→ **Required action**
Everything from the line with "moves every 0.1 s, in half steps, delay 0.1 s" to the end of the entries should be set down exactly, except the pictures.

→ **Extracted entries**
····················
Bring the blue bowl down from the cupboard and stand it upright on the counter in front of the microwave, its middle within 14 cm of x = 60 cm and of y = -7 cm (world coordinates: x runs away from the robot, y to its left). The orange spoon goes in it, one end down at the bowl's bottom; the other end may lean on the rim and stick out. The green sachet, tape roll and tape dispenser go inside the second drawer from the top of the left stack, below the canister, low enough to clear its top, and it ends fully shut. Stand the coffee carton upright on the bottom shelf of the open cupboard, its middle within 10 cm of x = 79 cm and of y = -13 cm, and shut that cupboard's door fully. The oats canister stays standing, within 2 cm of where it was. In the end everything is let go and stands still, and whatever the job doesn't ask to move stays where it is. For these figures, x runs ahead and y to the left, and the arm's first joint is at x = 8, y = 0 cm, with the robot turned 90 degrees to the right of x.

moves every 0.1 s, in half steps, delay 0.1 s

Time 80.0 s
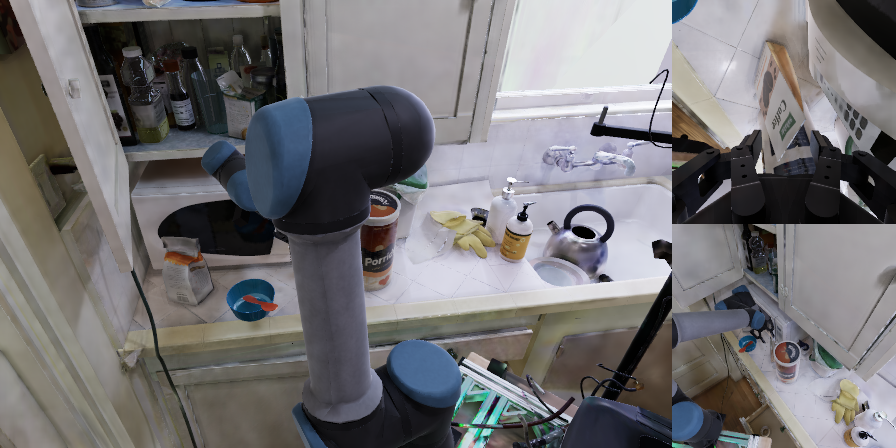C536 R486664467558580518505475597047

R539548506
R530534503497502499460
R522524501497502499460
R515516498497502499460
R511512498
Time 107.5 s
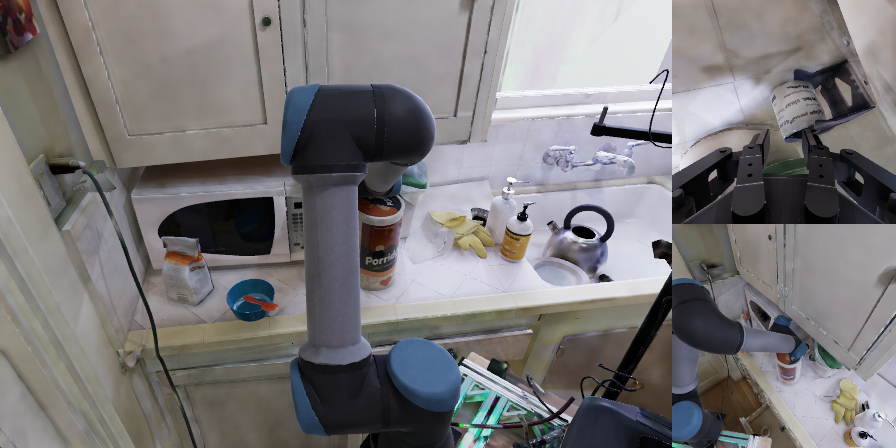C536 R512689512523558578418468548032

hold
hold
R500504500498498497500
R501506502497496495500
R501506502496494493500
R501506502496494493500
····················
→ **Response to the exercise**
moves every 0.1 s, in half steps, delay 0.1 s

Time 80.0 s
C536 R486664467558580518505475597047

R539548506
R530534503497502499460
R522524501497502499460
R515516498497502499460
R511512498
Time 107.5 s
C536 R512689512523558578418468548032

hold
hold
R500504500498498497500
R501506502497496495500
R501506502496494493500
R501506502496494493500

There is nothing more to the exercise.